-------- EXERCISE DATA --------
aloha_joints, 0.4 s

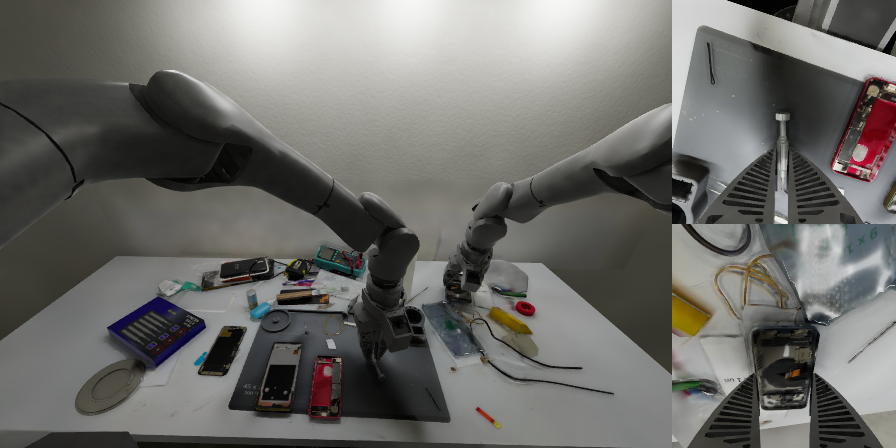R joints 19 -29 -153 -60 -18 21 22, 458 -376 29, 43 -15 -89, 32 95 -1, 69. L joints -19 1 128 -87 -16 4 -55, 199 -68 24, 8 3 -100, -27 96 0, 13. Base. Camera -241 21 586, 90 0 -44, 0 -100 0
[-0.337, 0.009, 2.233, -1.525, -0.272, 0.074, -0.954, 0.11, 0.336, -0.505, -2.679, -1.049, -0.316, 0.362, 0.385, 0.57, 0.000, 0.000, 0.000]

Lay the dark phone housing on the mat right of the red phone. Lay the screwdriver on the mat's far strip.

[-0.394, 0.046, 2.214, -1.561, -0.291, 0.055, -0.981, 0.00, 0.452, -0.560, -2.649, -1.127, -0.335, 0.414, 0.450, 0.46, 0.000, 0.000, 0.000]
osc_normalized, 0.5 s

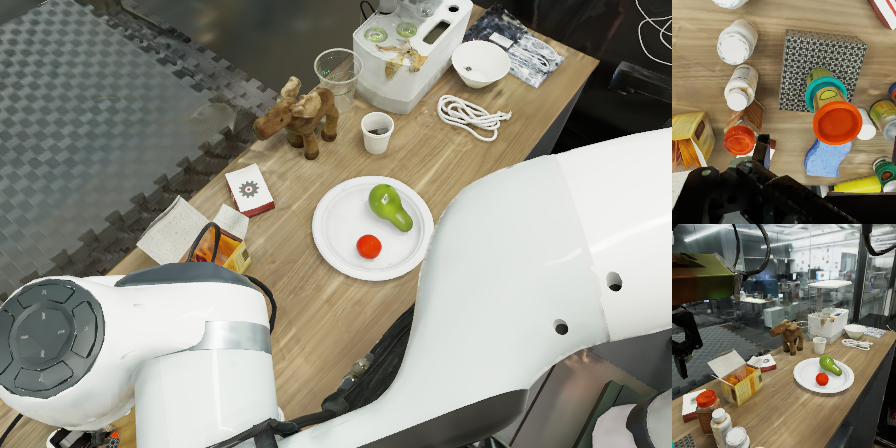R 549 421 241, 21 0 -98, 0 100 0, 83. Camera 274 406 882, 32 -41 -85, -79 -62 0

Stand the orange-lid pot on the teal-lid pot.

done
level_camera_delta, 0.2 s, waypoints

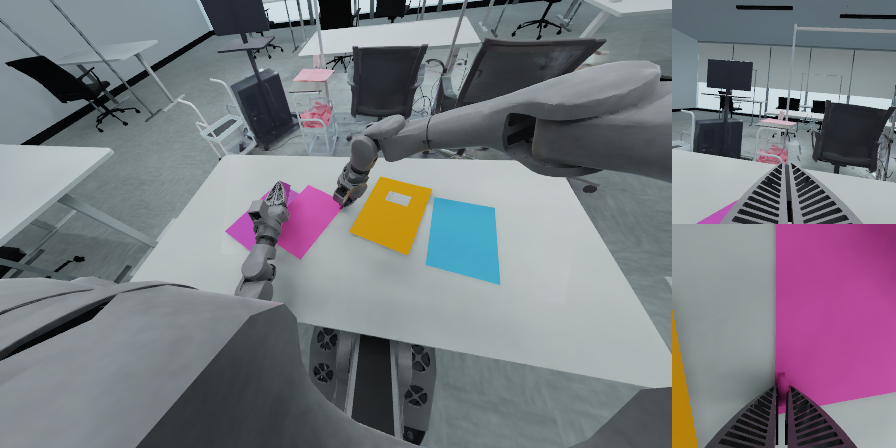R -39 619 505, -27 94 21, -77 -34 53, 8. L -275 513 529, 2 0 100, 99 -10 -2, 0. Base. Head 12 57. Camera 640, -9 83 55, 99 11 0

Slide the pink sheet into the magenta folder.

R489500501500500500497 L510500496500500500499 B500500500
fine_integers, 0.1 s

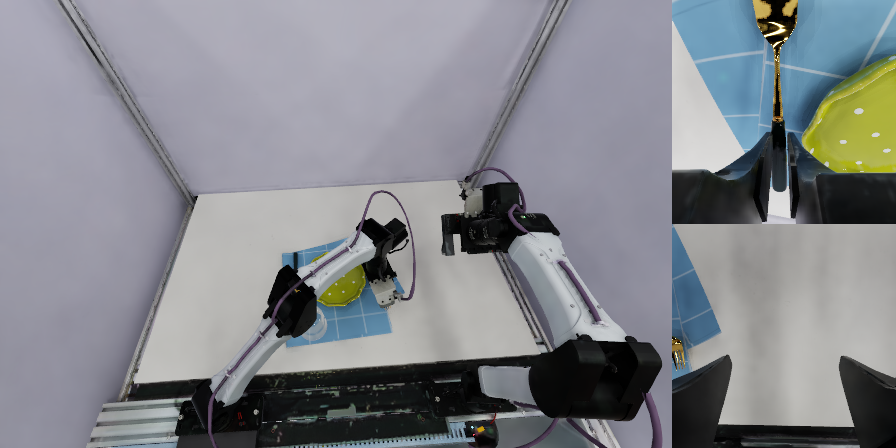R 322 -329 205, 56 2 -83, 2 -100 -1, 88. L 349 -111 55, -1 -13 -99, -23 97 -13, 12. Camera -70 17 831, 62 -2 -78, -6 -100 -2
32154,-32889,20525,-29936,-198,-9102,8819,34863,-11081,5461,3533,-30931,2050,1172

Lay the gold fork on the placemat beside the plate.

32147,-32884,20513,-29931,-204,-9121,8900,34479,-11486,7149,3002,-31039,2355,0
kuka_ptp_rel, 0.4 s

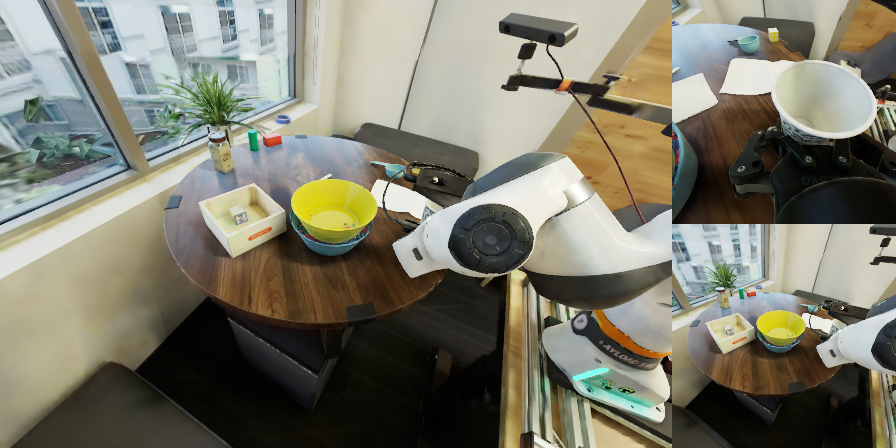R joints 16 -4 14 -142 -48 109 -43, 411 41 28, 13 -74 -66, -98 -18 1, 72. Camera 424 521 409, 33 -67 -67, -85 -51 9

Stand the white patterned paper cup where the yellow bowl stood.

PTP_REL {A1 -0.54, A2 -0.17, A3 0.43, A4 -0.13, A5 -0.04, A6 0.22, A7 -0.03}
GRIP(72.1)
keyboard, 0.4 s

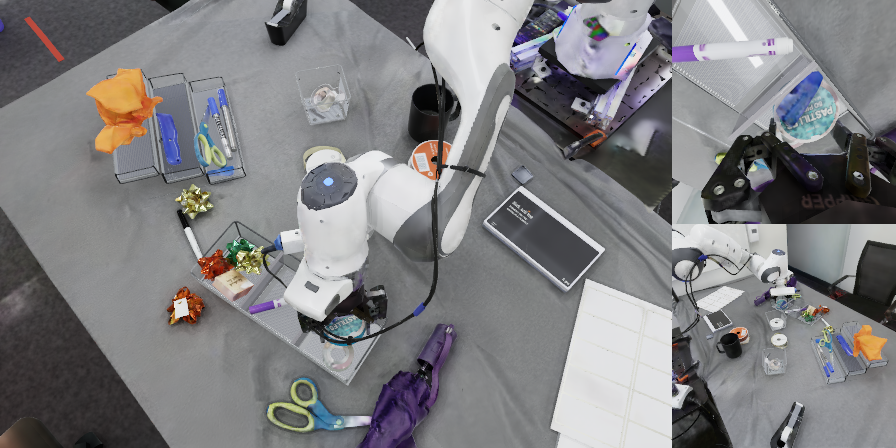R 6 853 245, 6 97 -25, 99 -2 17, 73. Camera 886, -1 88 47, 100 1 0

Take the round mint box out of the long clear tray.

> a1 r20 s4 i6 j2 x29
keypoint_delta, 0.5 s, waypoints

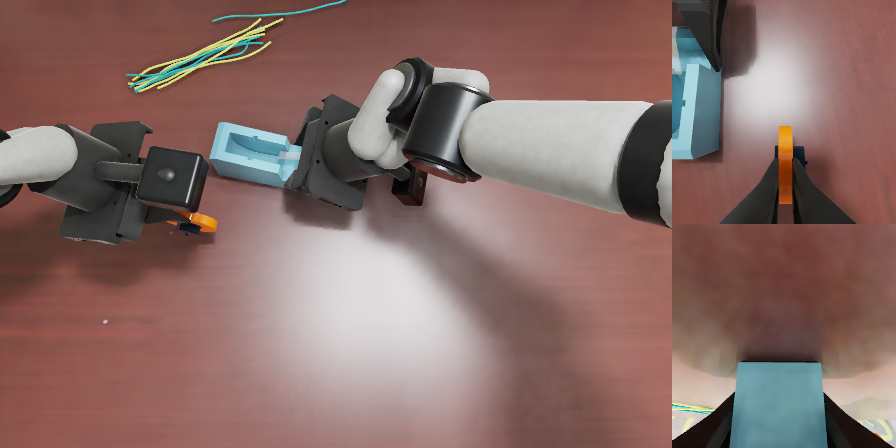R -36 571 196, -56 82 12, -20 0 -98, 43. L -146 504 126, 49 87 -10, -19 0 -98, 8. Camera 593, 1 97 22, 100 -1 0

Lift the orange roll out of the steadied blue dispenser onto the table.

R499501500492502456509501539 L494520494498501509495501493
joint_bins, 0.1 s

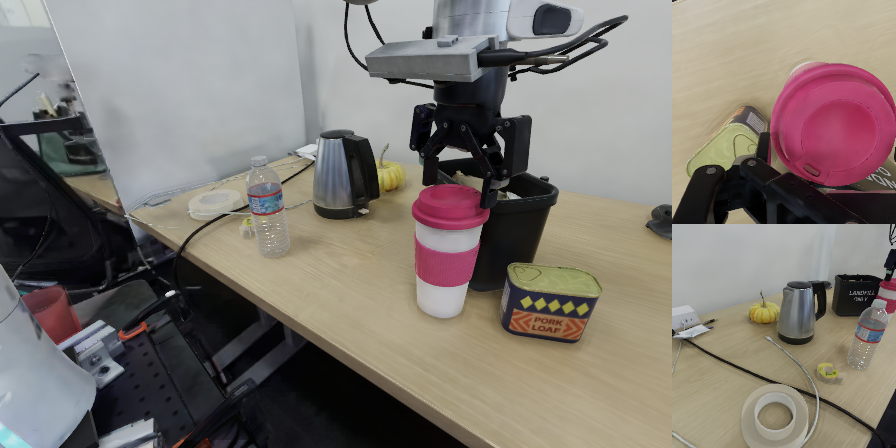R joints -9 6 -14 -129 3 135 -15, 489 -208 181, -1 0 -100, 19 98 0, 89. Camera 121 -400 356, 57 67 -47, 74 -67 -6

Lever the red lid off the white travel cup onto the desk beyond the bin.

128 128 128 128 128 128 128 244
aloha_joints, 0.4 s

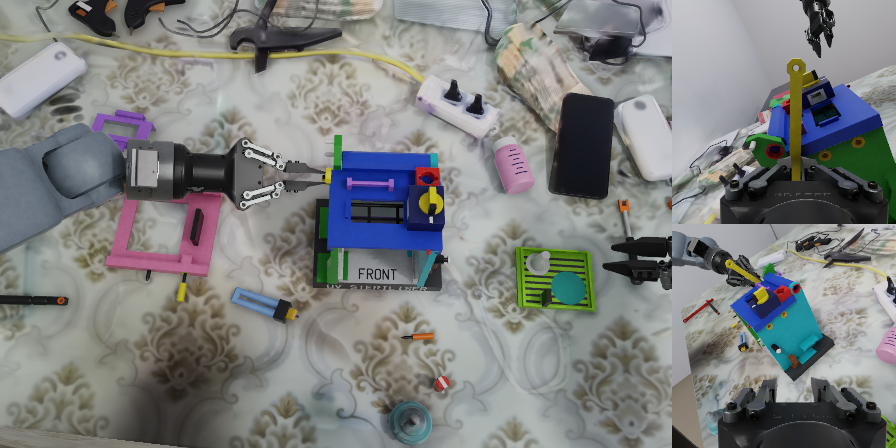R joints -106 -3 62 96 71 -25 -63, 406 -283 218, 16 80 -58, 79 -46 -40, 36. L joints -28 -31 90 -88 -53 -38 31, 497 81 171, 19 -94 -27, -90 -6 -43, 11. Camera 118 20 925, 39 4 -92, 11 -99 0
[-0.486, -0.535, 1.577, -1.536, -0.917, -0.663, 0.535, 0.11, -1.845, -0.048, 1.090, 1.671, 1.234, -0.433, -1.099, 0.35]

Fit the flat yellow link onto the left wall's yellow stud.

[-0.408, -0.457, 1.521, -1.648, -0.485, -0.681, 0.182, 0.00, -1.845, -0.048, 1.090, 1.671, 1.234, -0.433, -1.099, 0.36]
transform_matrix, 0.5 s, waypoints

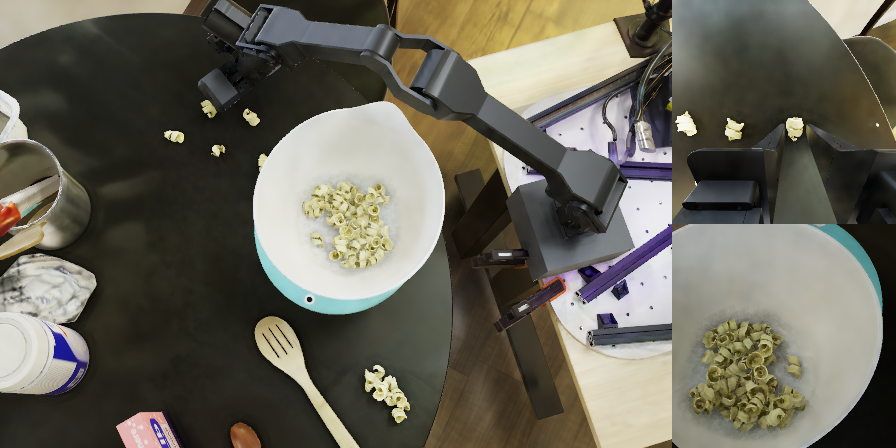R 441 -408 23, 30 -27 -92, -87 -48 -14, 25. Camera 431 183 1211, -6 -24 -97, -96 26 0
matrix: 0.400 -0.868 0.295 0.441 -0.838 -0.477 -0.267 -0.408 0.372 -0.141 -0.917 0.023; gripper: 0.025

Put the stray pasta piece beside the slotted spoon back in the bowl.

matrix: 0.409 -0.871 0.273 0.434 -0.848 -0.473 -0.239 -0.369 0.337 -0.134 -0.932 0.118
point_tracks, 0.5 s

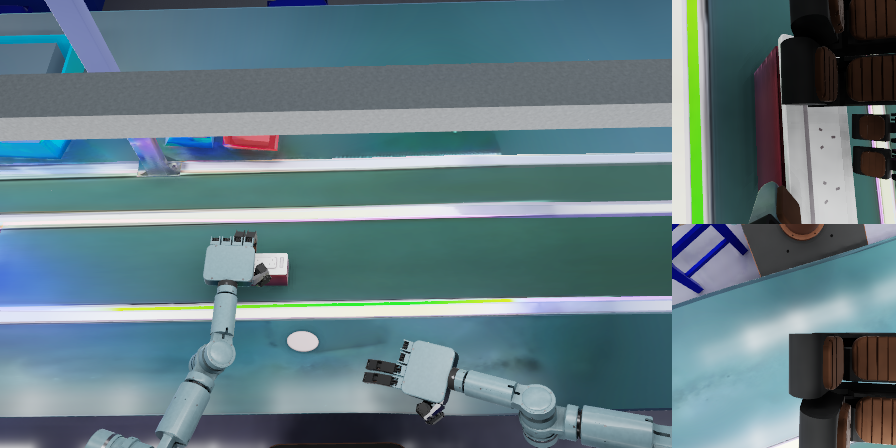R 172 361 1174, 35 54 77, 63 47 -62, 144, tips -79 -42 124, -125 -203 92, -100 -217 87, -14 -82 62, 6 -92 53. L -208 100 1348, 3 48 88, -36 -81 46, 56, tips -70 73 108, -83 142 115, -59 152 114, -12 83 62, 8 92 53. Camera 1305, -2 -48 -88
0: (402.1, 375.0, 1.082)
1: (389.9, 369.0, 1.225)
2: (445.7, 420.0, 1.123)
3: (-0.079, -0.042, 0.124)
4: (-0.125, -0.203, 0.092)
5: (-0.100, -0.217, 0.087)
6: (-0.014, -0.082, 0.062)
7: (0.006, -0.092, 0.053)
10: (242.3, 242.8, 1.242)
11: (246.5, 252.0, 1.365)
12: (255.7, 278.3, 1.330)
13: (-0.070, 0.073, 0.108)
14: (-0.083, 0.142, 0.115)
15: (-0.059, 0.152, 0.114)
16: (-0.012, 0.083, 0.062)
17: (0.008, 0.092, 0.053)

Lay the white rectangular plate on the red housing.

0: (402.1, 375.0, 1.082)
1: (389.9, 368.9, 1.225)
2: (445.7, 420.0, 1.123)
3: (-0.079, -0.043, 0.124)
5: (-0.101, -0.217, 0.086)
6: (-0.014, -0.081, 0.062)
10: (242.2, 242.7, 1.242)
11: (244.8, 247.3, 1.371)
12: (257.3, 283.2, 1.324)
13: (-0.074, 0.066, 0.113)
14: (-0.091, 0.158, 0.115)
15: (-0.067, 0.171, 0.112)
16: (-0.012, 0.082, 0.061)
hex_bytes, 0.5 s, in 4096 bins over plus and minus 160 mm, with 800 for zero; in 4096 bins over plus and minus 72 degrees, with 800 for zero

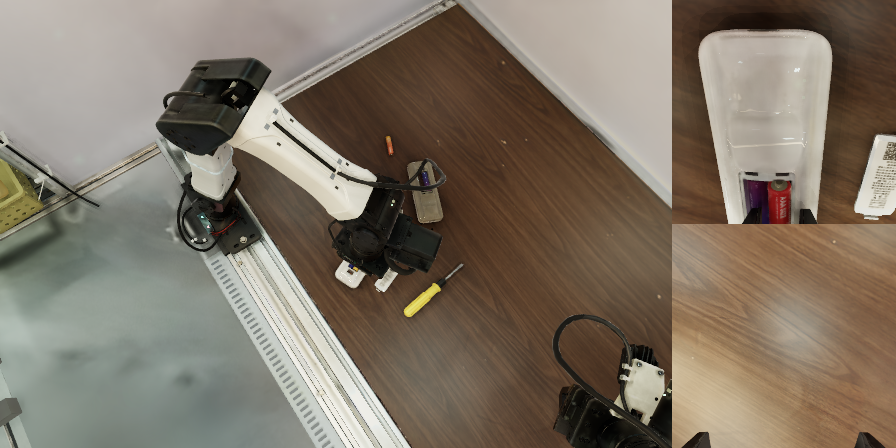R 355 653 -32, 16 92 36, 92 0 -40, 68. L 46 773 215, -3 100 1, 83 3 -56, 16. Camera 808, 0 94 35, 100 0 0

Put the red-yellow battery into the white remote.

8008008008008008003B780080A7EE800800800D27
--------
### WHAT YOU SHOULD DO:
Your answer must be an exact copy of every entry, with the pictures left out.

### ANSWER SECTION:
aloha_joints, 0.4 s

R joints 19 -29 -153 -60 -18 21 22, 458 -376 29, 43 -15 -89, 32 95 -1, 69. L joints -19 1 128 -87 -16 4 -55, 199 -68 24, 8 3 -100, -27 96 0, 13. Base. Camera -241 21 586, 90 0 -44, 0 -100 0
[-0.337, 0.009, 2.233, -1.525, -0.272, 0.074, -0.954, 0.11, 0.336, -0.505, -2.679, -1.049, -0.316, 0.362, 0.385, 0.57, 0.000, 0.000, 0.000]

Lay the dark phone housing on the mat right of the red phone. Lay the screwdriver on the mat's far strip.

[-0.394, 0.046, 2.214, -1.561, -0.291, 0.055, -0.981, 0.00, 0.452, -0.560, -2.649, -1.127, -0.335, 0.414, 0.450, 0.46, 0.000, 0.000, 0.000]
osc_normalized, 0.5 s

R 549 421 241, 21 0 -98, 0 100 0, 83. Camera 274 406 882, 32 -41 -85, -79 -62 0

Stand the orange-lid pot on the teal-lid pot.

done
level_camera_delta, 0.2 s, waypoints

R -39 619 505, -27 94 21, -77 -34 53, 8. L -275 513 529, 2 0 100, 99 -10 -2, 0. Base. Head 12 57. Camera 640, -9 83 55, 99 11 0

Slide the pink sheet into the magenta folder.

R489500501500500500497 L510500496500500500499 B500500500
fine_integers, 0.1 s

R 322 -329 205, 56 2 -83, 2 -100 -1, 88. L 349 -111 55, -1 -13 -99, -23 97 -13, 12. Camera -70 17 831, 62 -2 -78, -6 -100 -2
32154,-32889,20525,-29936,-198,-9102,8819,34863,-11081,5461,3533,-30931,2050,1172

Lay the gold fork on the placemat beside the plate.

32147,-32884,20513,-29931,-204,-9121,8900,34479,-11486,7149,3002,-31039,2355,0
kuka_ptp_rel, 0.4 s

R joints 16 -4 14 -142 -48 109 -43, 411 41 28, 13 -74 -66, -98 -18 1, 72. Camera 424 521 409, 33 -67 -67, -85 -51 9

Stand the white patterned paper cup where the yellow bowl stood.

PTP_REL {A1 -0.54, A2 -0.17, A3 0.43, A4 -0.13, A5 -0.04, A6 0.22, A7 -0.03}
GRIP(72.1)
keyboard, 0.4 s

R 6 853 245, 6 97 -25, 99 -2 17, 73. Camera 886, -1 88 47, 100 1 0

Take the round mint box out of the long clear tray.

> a1 r20 s4 i6 j2 x29
keypoint_delta, 0.5 s, waypoints

R -36 571 196, -56 82 12, -20 0 -98, 43. L -146 504 126, 49 87 -10, -19 0 -98, 8. Camera 593, 1 97 22, 100 -1 0

Lift the orange roll out of the steadied blue dispenser onto the table.

R499501500492502456509501539 L494520494498501509495501493
joint_bins, 0.1 s

R joints -9 6 -14 -129 3 135 -15, 489 -208 181, -1 0 -100, 19 98 0, 89. Camera 121 -400 356, 57 67 -47, 74 -67 -6

Lever the red lid off the white travel cup onto the desk beyond the bin.

128 128 128 128 128 128 128 244
aloha_joints, 0.4 s

R joints -106 -3 62 96 71 -25 -63, 406 -283 218, 16 80 -58, 79 -46 -40, 36. L joints -28 -31 90 -88 -53 -38 31, 497 81 171, 19 -94 -27, -90 -6 -43, 11. Camera 118 20 925, 39 4 -92, 11 -99 0
[-0.486, -0.535, 1.577, -1.536, -0.917, -0.663, 0.535, 0.11, -1.845, -0.048, 1.090, 1.671, 1.234, -0.433, -1.099, 0.35]

Fit the flat yellow link onto the left wall's yellow stud.

[-0.408, -0.457, 1.521, -1.648, -0.485, -0.681, 0.182, 0.00, -1.845, -0.048, 1.090, 1.671, 1.234, -0.433, -1.099, 0.36]
transform_matrix, 0.5 s, waypoints

R 441 -408 23, 30 -27 -92, -87 -48 -14, 25. Camera 431 183 1211, -6 -24 -97, -96 26 0
matrix: 0.400 -0.868 0.295 0.441 -0.838 -0.477 -0.267 -0.408 0.372 -0.141 -0.917 0.023; gripper: 0.025

Put the stray pasta piece beside the slotted spoon back in the bowl.

matrix: 0.409 -0.871 0.273 0.434 -0.848 -0.473 -0.239 -0.369 0.337 -0.134 -0.932 0.118
point_tracks, 0.5 s

R 172 361 1174, 35 54 77, 63 47 -62, 144, tips -79 -42 124, -125 -203 92, -100 -217 87, -14 -82 62, 6 -92 53. L -208 100 1348, 3 48 88, -36 -81 46, 56, tips -70 73 108, -83 142 115, -59 152 114, -12 83 62, 8 92 53. Camera 1305, -2 -48 -88
0: (402.1, 375.0, 1.082)
1: (389.9, 369.0, 1.225)
2: (445.7, 420.0, 1.123)
3: (-0.079, -0.042, 0.124)
4: (-0.125, -0.203, 0.092)
5: (-0.100, -0.217, 0.087)
6: (-0.014, -0.082, 0.062)
7: (0.006, -0.092, 0.053)
10: (242.3, 242.8, 1.242)
11: (246.5, 252.0, 1.365)
12: (255.7, 278.3, 1.330)
13: (-0.070, 0.073, 0.108)
14: (-0.083, 0.142, 0.115)
15: (-0.059, 0.152, 0.114)
16: (-0.012, 0.083, 0.062)
17: (0.008, 0.092, 0.053)

Lay the white rectangular plate on the red housing.

0: (402.1, 375.0, 1.082)
1: (389.9, 368.9, 1.225)
2: (445.7, 420.0, 1.123)
3: (-0.079, -0.043, 0.124)
5: (-0.101, -0.217, 0.086)
6: (-0.014, -0.081, 0.062)
10: (242.2, 242.7, 1.242)
11: (244.8, 247.3, 1.371)
12: (257.3, 283.2, 1.324)
13: (-0.074, 0.066, 0.113)
14: (-0.091, 0.158, 0.115)
15: (-0.067, 0.171, 0.112)
16: (-0.012, 0.082, 0.061)
hex_bytes, 0.5 s, in 4096 bins over plus and minus 160 mm, with 800 for zero; in 4096 bins over plus and minus 72 degrees, with 800 for zero

R 355 653 -32, 16 92 36, 92 0 -40, 68. L 46 773 215, -3 100 1, 83 3 -56, 16. Camera 808, 0 94 35, 100 0 0

Put the red-yellow battery into the white remote.

8008008008008008003B780080A7EE800800800D27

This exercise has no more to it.